Ayşe teyze" Tuuh Allah sizi kahretsin emi ,deve kadar oldunuz yaptığınıza bak." diye söylenirken bir yandan da ayakkabısını çıkarmaya çalışıyordu. Tabi biz bunu gördüğümüzde ayaklarımız götümüze vura vura koştuk.bir yerden sonra kaldırımda oturduk ve gülmeye başladık. Hasta olmamak için evlere dağılmaya karar verdik.
"Cansu annem selam söylemişti unuttum sana söylemeyi."
" Aleyküm sela sende selam söyle Mine teyzeme." Dedik ve yollarımızı ayırdık. Koşarak evin yolunu tuttum. Cüzdanımdan anahtarımı çıkardım ve kapıyı yavaşça açıp kapattım. Elini beline koymuş tek Kaş'ını kaldırmış bir şekilde ablam karşımda duruyordu. Elimle ona sus işareti yaptım. Ama tabikide ablam
Aslı" Annee Hazal sırılsıklam bir şekilde eve geldi" dedi.

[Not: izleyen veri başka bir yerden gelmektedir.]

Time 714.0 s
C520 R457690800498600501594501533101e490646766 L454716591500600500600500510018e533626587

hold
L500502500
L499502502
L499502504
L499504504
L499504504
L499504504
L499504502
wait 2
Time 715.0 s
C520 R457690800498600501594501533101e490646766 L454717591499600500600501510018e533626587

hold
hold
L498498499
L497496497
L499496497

"İspikçi sen görürsün senin bana işin düşer." Dedim allahhhhhh annem geliyor.
" Kız senin bu halin ne hasta olacan"
"Ya anne Cansu'yla şelaleye düştük."
"Yürü banyoya yoksa terliği yicen ağzının ortasına." Ben banyoya giderken ablamda pis pis sırıtıyordu.

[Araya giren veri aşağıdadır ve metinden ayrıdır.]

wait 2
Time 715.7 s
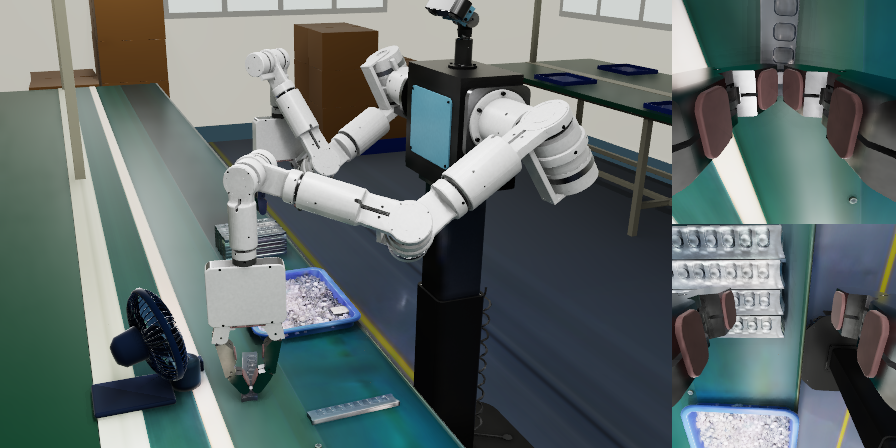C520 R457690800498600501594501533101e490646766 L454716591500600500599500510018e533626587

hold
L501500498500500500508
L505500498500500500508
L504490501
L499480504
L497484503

"Ha bu arada Cansu'nun da sana selamı var anne."dedim ve banyoya girdim. Mis gibi yıkandım, üstümü giyindim ve saçlarımı tarayıp, kuruttum. Odama çıkarken annem önemli bir telefon görüşmesi yapıyordu herhalde. Dikkatimi çekti bende mutfağa yanına gittim. Görüşmesinin bitmesini beklerken ağzıma üzüm attım. Bir kaç dakika sonra telefonu kapattı annem.
"Nolmuş Mine sultan?"
"Amcanız rahatsızlanmış babanda onun yanına gidecekmiş İzmir'e bir kaç gün yokmuş onu haber verdi. Gelip bir kaç kıyafet alacak sadece."

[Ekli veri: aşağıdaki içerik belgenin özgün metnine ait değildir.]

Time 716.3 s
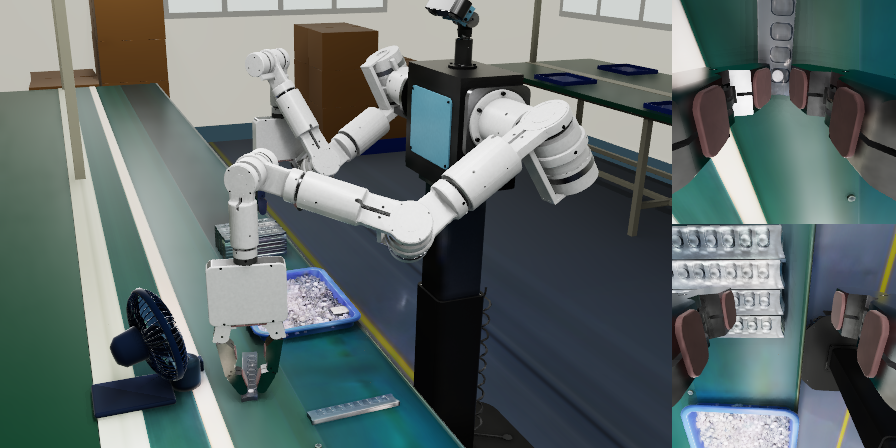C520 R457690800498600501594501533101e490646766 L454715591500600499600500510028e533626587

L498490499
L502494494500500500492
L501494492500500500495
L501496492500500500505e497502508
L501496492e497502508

"Hımmm inşallah kötü bir şeyi yoktur."
"İnşallah." Odama çıktım ve biraz müzik dinledim. Annemin o muhteşem sesi bizi akşam yemeğine çağırıyordu. Acıkmıştım, abimle kapışa kapışa aşşağıya indik. Hemen masaya oturduk. Birbirinize bakıp güldük. Abinle ikimiz birden aynı anda:
"Yemek isteriz yemek isteriz" dedik abimle annemde tabaklarımıza hemen servis yaptı. Ablam akşam yemeğine gelmedi. Biz sessizce yemeğimizi yerken babamda eve geldi. Bavulununalacaktı herhalde, annem ona bir şeyler koyup kapının arkasına yerleştirmişti.
"Mine valizim nerde"
"Kapının arkasında Sinan."
"Ben gidiyorum hadiyin görüşürüz."
"Baba" dedim. Yerimden kalktım ve ona doğru yürüyip sımsıkı sarıldım. Oda bana sarıldı. Sonrada gitti, bende masaya oturup yemeğime devam ettim.Babam evden gideli 2 gün olmuştu. Bugün Cansu'yla alışveriş yapmaya gidecektik. Yataktan kalktım, terliklerimi giyindim ve aşşağıya indim. Annem kahvaltıyı hazırlamıştı. Duşumu alıp hazırlandıktan sonra çantamı da alıp evden çıktım. Cansu'yla Çeşmenin orada buluştuk. Taksiye bindik ve alışveriş merkezine gittik. Ada'ma ücreti ödedik ve taksiden indik. Kıyafetleri görünce direkmen gözlerimiz faltaşı gibi açıldı. Hemen kıyafetlere saldırdık. Sen bunu ben onu şunu bunu onu derken ellerimiz poşetlerle dolmuştu. Cafeteryaya geçtik. Yemek siparişi verdik. Ve arkamıza yaslandık. Ben telefonumla uğraşırken Cansu beni dürttü.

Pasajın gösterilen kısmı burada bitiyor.